I say everywhere–in the backs of all my books, here on the site, at all the vendors–that I don’t care about pronouns.
It turns out… I might be in a bit of denial on that front.
So sometime last week I inadvertently caused a seriously awkward situation to go down between two friends of mine, and after apologizing profusely to both of them (and being basically told to shove it, though they’re nicer than I am so it was more polite than that), I started thinking about it. And I haven’t really stopped.
I say I don’t care about pronouns, but I like the z-based pronouns. (There are a few sets; I like ze/zer.) I helpfully use them in a sentence in my “about the author” just as a demonstration. For my money, you also can’t go wrong with they/them. That’s a really good standard default pronoun set, and I don’t know anyone who skews non-binary who’d fault you for it.
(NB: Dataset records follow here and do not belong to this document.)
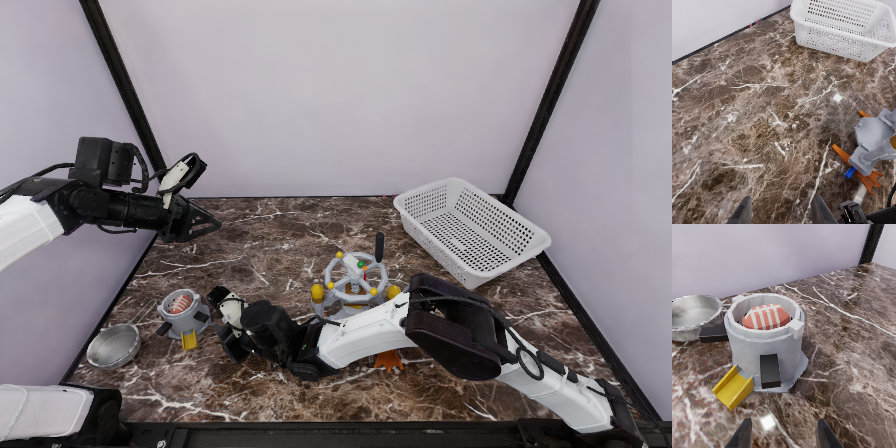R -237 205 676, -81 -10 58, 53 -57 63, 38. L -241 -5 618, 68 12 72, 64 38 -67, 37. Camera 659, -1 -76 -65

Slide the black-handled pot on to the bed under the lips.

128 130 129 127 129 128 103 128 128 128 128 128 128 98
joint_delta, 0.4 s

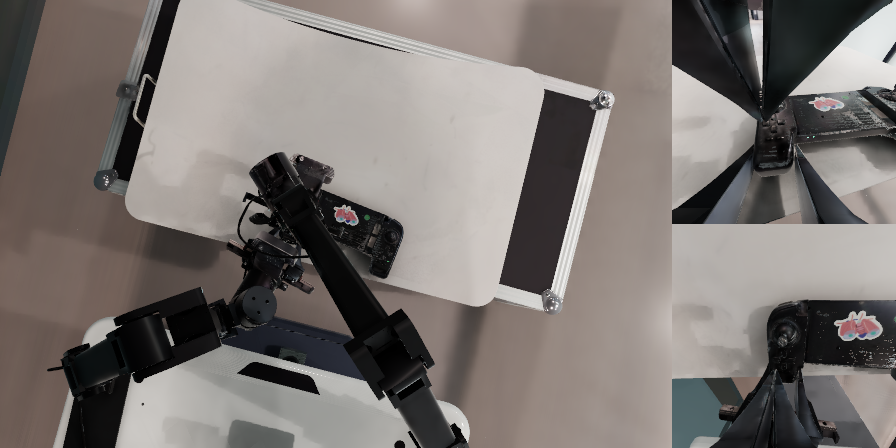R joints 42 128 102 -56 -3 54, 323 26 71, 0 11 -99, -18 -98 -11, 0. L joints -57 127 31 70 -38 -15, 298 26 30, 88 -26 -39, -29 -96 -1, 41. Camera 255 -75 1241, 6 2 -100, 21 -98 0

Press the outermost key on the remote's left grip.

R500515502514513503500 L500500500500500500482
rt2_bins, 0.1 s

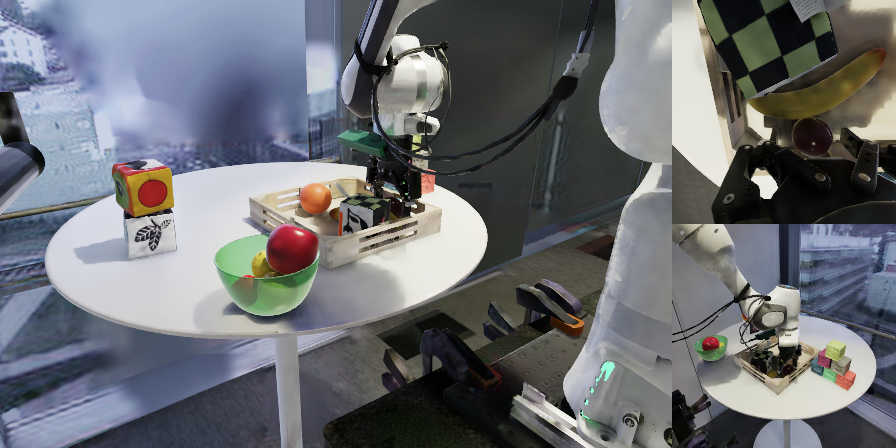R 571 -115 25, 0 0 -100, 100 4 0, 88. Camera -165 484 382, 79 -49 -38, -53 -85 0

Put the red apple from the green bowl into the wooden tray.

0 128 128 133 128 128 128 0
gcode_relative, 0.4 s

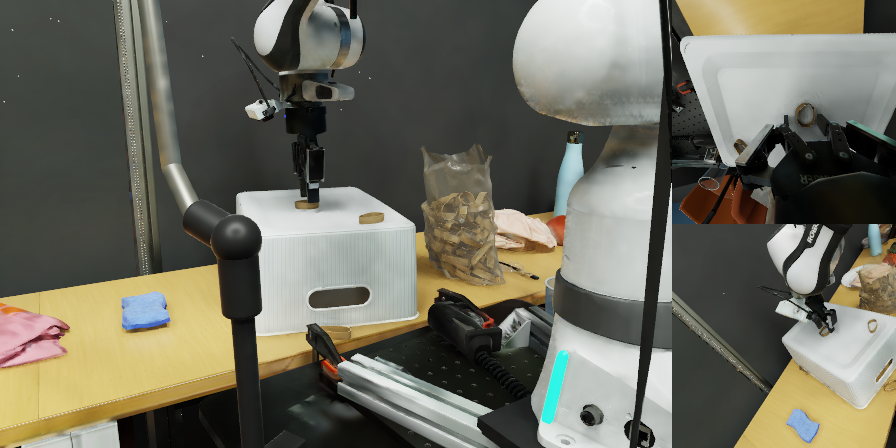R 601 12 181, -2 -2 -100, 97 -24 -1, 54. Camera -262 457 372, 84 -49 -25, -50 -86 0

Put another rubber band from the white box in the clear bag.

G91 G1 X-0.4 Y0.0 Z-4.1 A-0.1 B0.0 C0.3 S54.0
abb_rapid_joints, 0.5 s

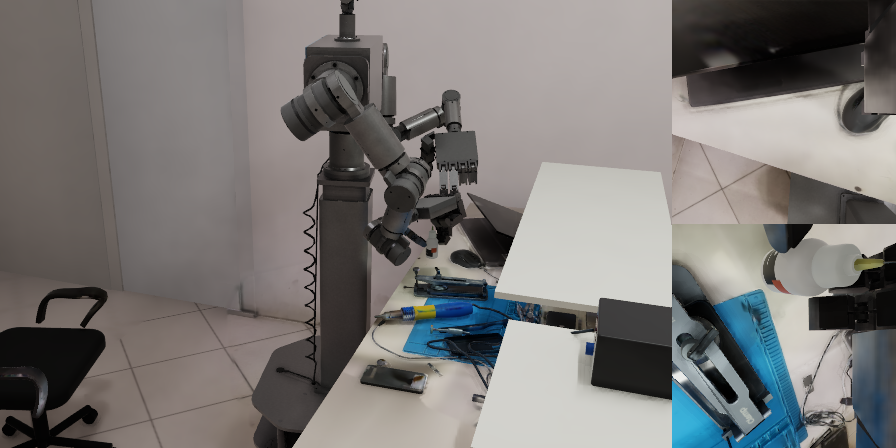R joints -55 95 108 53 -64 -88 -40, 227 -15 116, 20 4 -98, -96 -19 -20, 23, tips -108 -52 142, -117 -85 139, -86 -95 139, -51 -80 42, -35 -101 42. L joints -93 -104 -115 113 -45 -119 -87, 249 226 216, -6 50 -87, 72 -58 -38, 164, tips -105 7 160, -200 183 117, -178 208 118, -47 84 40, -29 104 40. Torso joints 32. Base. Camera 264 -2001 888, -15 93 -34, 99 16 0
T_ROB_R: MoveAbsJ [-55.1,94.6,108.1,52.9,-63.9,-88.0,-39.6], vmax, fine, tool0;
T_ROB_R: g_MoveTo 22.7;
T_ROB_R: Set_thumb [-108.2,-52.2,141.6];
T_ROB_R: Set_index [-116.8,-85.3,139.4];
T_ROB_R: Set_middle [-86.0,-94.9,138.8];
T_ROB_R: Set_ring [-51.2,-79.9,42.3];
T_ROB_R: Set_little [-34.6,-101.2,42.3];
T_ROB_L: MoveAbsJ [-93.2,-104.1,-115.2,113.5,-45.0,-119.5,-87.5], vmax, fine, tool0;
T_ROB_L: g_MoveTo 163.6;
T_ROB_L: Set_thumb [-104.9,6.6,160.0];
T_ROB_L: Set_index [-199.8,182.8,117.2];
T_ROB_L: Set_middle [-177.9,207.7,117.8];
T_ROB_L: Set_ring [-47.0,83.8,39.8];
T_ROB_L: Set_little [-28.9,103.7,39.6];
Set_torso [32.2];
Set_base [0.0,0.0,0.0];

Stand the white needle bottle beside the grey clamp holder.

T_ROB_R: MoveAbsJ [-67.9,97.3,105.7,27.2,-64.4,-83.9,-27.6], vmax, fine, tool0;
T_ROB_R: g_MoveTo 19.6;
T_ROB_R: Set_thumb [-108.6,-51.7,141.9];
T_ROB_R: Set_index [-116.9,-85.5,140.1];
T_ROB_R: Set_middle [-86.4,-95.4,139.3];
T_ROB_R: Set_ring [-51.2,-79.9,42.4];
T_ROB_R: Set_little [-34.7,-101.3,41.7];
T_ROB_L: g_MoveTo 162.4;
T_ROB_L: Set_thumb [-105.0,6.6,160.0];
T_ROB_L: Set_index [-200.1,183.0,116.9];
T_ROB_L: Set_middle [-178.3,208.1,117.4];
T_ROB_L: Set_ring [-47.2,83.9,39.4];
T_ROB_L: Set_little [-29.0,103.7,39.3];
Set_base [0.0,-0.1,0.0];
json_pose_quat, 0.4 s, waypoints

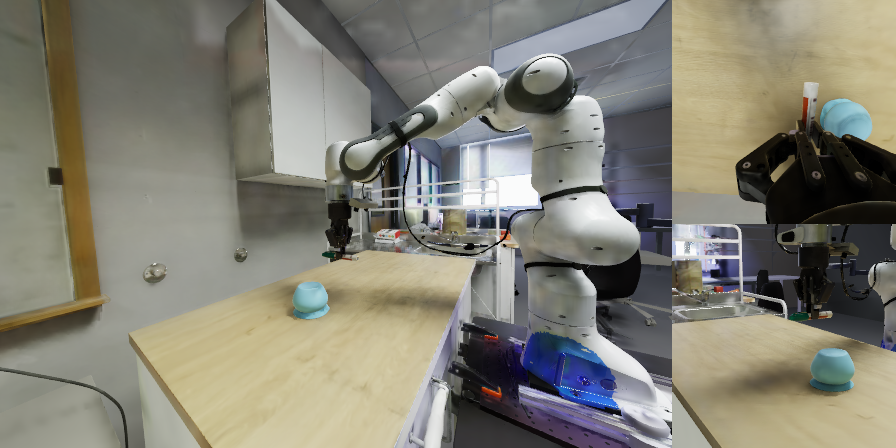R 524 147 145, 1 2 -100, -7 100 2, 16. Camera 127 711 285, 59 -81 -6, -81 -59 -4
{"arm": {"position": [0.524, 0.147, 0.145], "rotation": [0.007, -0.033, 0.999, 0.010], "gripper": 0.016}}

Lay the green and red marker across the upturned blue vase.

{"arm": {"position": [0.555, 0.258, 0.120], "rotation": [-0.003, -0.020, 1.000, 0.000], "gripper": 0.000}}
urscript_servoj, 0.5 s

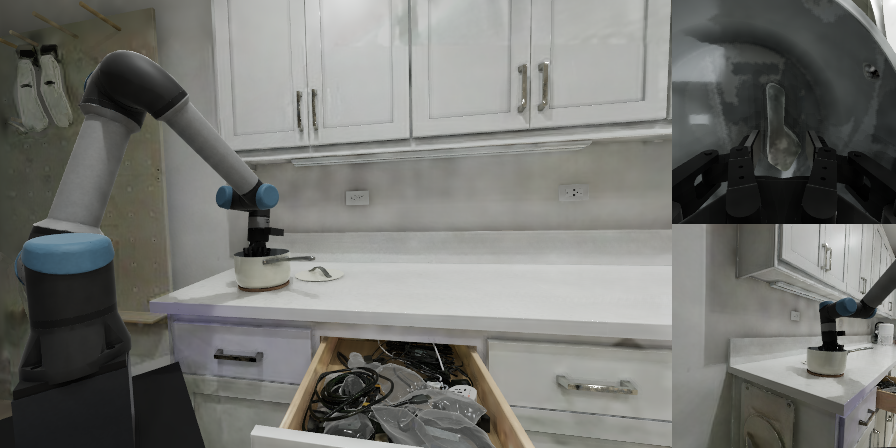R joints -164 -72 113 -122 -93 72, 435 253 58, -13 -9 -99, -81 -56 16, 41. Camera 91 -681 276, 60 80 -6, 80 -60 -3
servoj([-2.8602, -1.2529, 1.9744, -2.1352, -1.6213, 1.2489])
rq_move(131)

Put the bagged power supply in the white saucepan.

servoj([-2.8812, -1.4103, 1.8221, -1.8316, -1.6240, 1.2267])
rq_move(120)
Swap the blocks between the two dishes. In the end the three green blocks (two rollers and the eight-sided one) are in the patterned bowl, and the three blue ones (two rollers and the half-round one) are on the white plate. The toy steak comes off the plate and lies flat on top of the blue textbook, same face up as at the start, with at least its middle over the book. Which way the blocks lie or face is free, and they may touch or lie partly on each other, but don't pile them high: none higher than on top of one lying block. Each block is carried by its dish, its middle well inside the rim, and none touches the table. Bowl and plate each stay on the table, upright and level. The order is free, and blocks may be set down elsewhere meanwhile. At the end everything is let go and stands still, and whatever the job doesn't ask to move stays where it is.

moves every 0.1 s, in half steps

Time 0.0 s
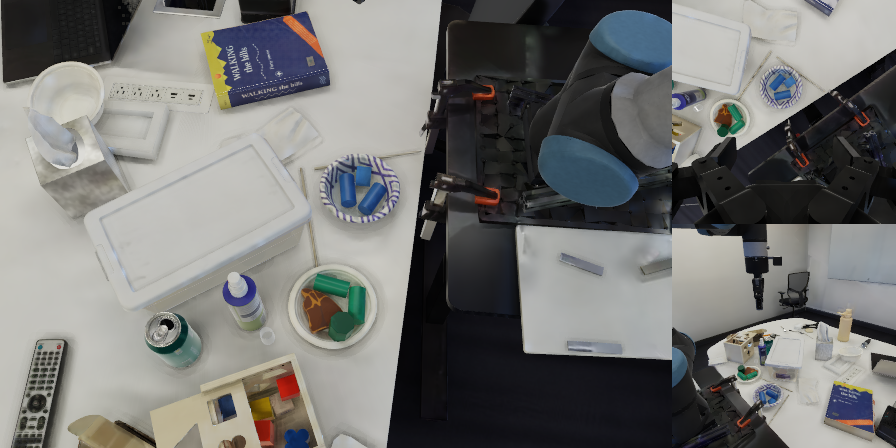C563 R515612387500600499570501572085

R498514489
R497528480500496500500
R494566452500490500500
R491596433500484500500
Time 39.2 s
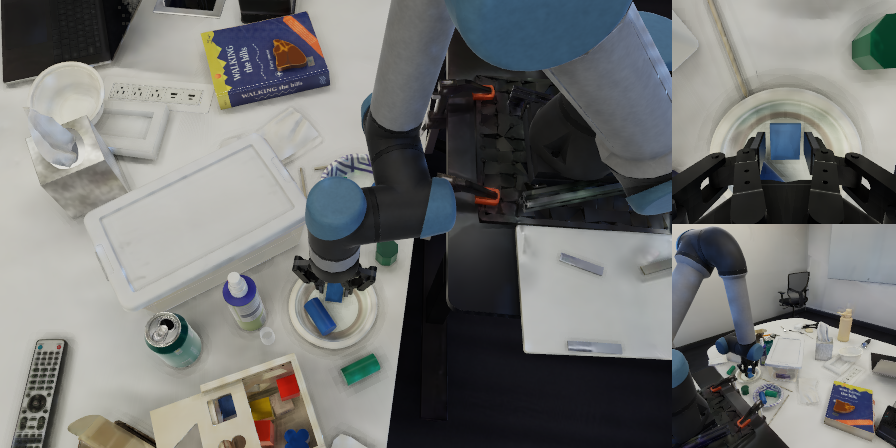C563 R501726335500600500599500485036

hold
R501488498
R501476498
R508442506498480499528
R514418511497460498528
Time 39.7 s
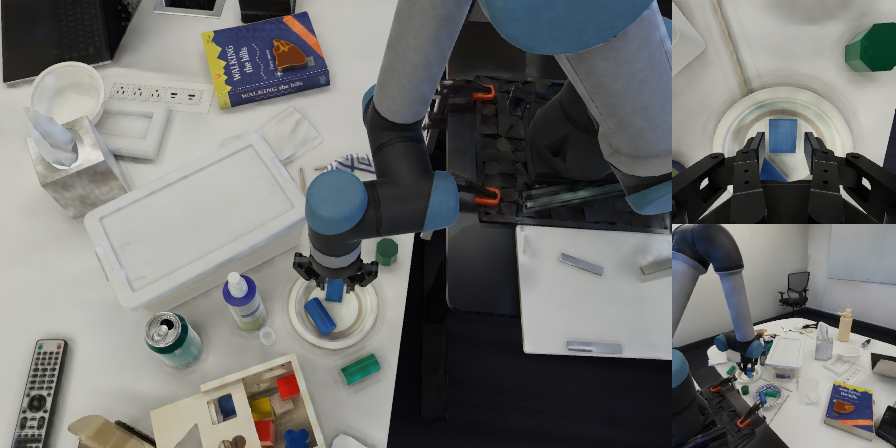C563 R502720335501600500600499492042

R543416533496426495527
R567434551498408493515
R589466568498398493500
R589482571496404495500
I might care a little about pronouns.
The thing is, I came up trying to change the world. I came up in the high school gay club organizing events and facilitating teacher in service trainings. We were doing something big, making a difference. We marched in parades and dared anyone not to take us seriously.
So when I put pronouns next to that, it seems like a silly thing to prioritize. The way that marriage has seemed at times to be a silly thing to prioritize. You can still be denied housing for being gay, but look: wedding rings!
Except, much like marriage, pronouns are part of the everyday fabric of the world. They’re unavoidable. People use he/she pronouns to gender me every single day, and I notice.
Do you notice your pronouns? I notice all the pronouns like a slight weight on my skin. When people use my pronouns correctly a little tiny bit of that weight disappears. And I don’t have the expectation, I don’t feel entitled to it, but maybe I should. Maybe it’s not too much to ask.
Many years ago it came down through the grapevine that a friend was transitioning. We’d known her as “him”, but she was not becoming herself. I nudged a friend when she slipped with a “he” and she shrugged. “He said he doesn’t care.”
It was so clear to me that “I don’t care” was bullshit. It was so clear to me that it mattered. But I was utterly unable to see the same truth in myself.
Of course it matters. Of course I care. I’m not stoked about it. I’m not coming from a position of confidence on this front. I still think a lot of other things in the world matter a hell of a lot more than my particular pronouns. But on the other hand, it’s not too much to ask. So many things matter more than this, and if you like me, if you respect me, this is a very direct way of honoring who I am.
They/their makes me happy. Ze/zer makes me a little teary with the happy. Because I care about my pronouns, y’all. Officially.